If you choose to use a filtration system that introduces fresh additives into the oil, make sure it’s designed to work with the oil specification you’re using, and check with your engine manufacturer representative.
One recent introduction to the market tackles the extended-drain and additive question differently. Wix says its EcoLast filter can double oil drain intervals because a chemical structure within its synthetic media sequesters the acid from the oil and traps it in the filter. It’s not adding any chemicals but simply helping the oil’s own additives last longer. Again, keep in mind that acid control is not the only factor. Oil analysis is a must to keep an eye on the additive levels with any extended-drain program.
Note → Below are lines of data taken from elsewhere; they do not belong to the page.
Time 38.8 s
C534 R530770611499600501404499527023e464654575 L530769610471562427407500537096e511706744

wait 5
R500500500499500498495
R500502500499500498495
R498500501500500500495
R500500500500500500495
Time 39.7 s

Makers of aftermarket supplemental filtration systems say they can extend your oil drain intervals and potentially extend engine life by super-filtering the oil. Opinions on these vary widely. In general, it appears that severe-duty applications are more likely to benefit from bypass filtration than typical on-highway applications, but make sure you do your homework.
Advocates of bypass filtration say full-flow filters only filter down to the 20- to 25-micron range, but wear-causing particles are less than 10 microns.
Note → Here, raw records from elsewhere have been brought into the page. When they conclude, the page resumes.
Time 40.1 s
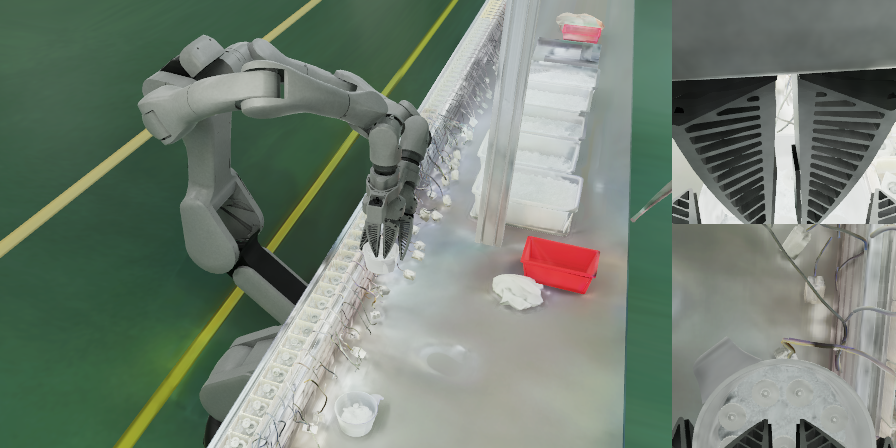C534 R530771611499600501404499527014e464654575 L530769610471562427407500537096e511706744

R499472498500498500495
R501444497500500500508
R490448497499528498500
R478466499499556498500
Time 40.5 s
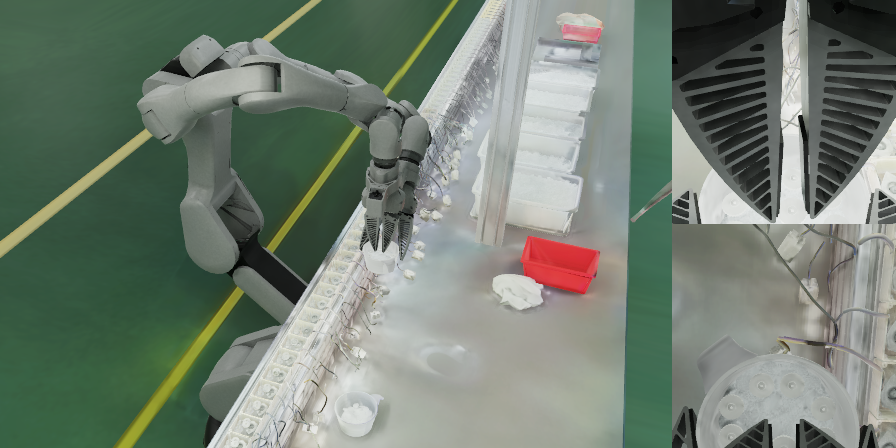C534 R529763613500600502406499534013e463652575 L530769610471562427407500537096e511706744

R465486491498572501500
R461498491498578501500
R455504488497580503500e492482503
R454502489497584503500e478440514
Puradyn President Kevin Kroger compares bypass filtration to kidney dialysis. A small amount of engine oil goes through an extra-fine filtration system on each pass through the engine.
Greg Slawson, CEO of supplemental-filter supplier Oil Purification Systems, says any application in a severe-duty environment or high utilization would be a candidate for supplemental filtration, such as the sanitation industry.
Other things to consider: How frequently will you need to have the truck in to change that secondary filter element? Does the system take up valuable real estate under the hood? How much extra weight does it add? What’s the return on investment?
Edwards Mail Service, a Lubbock, Texas-based carrier that contracts for the U.S. Postal Service, has installed 175 Eco-Pur units from OPS and plans to complete installation on all 250 trucks within the next six months. The company is saving approximately $140,000 per year by extending oil drain intervals.
On the other hand, Chevron’s Gambill says add-on filtration systems “can be overkill” and that high-quality full-flow filters can do the job. One customer achieved 70,000-mile drains using Delo 400 LE 15W-40 and a high-quality filter. “Good filters were a key part of the story, but the add-on bypass filters were not necessary.”
Wix’s Bandoly says sure, his company offers a bypass filter. “It gives you extra filtration and extra capacity; absolutely it’s a good thing,” he says. “But is [bypass filtration] everything that all the marketing hype would have you believe? You’ve got to read between the lines.”